Wiki Parser Thoughts
nav_first.pngFirst: thread:375
Developing a module for Wikidot
Edited: 08 Mar 2011 18:27 by: North
Comments: 0
Tags:
nav_prev.pngPrevious: thread:374
Twitter Cloud code to CSI
Edited: 26 Nov 2010 01:06 by: leiger
Comments: 1
Tags:
Last: thread:31
Black belt project
Edited: 06 Sep 2009 11:06 by: pieterh
Comments: 10
Tags:
nav_last.png
Next: thread:143
Fix-up broken CSI references
Edited: 03 Mar 2010 16:50 by: pieterh
Comments: 5
Tags:
nav_next.png

GabrysGabrys wrote on 24 Mar 2010 09:02

Hello,

so first of all, we have that old bug (http://feedback.wikidot.com/bug:16) of "wrong" order of symbol replacement and include resolving phases, which as explained in comments cannot be simply fixed.

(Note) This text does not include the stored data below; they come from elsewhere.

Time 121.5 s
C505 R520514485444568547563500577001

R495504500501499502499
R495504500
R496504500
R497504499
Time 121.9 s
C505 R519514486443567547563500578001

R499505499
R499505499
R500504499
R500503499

We have a problem with processing modules. [[code]] and [[html]] cannot be used inside modules bodies. You can't nest module bodies.

We also have another problem, which is far more generic in its nature. Imagine the following code:

+ Head

[!-- Commented out.
[[include weird-stuff]] 
--]

Some content

Probably we have weird-stuff included on that page, but we decided to temporarily remove that. Well, that almost works. Imagine the weird-stuff page has the following source:

[[toc]]
And maybe other weird things --]

And many more below ;-)

What!!! --] inside of that page? OK, how does the original page work now:

+ Head

[!-- Commented out.
And maybe other weird things --]

And many more below ;-)
--]

Some content

And accidentally you have something from page weird-stuff included on the original page. That sucks (unless you do it on purpose).

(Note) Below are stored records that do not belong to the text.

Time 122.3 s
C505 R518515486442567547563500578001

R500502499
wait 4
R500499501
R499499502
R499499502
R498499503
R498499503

OK, next example. Here's the _template page:

title: **%%title%%**

What to expect? Title in bold? Probably, but, look at this crazy page title:

A** -- A with two asterisks

What a stupid title. OK, what do we get after applying the _template:

title: **A** -- A with two asterisks**

This renders A in bold with the following text after that: — A with two asterisks**. Shit, no good!

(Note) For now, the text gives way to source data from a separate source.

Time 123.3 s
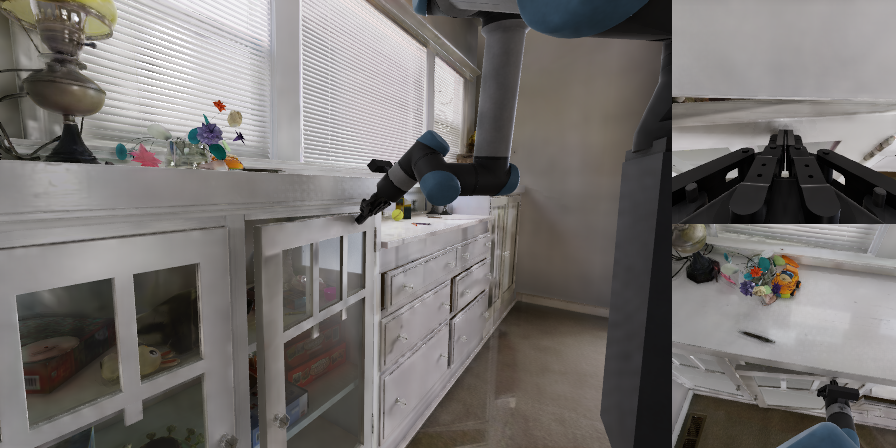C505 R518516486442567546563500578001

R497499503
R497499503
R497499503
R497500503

You get the point, right? The current parser handles the includes first and then apply wiki-syntax rules. So even if things seem nice in _template a malicious page can simply break it. Look at this:

_template:

[[div style="background: red"]]
%%content%%
[[/div]]

We want all the content on a red background, don't we? OK, page source:

Some text.

I use a lot of divs, and accidentally, here's one div closure left:
[[/div]]

Then I have another paragraphs and stuff.

What do we get:

[[div style="background: red"]]
Some text.

I use a lot of divs, and accidentally, here's one div closure left:
[[/div]]

Then I have another paragraphs and stuff.
[[/div]]

The parser closes the first [[div]] with the first [[/div]], which unfortunately is not the right [[/div]]

How it can work then?

After those examples it becomes clear, that there a few scopes of wiki parsing, that current parser doesn't know about:

  • _template
  • page
  • includes
  • includes in includes

Probably even more intermediate of them.

How we can improve the parser:

First, let's define a set of "rules" to match against text, to recognize tags. For example:

  • **something** — bold, but only whes something is in-line
  • //something// — italic, but only whes something is in-line
  • __something__ — underline, but only whes something is in-line
  • [[div]] new-line something new-line [[/div]] — make a div block
  • [text1 space text] — link to text1, but text1 can't contain space, text can't contain "]", "[" or newline
  • [[module <name> <parameters>]] newline body newline [[/module]]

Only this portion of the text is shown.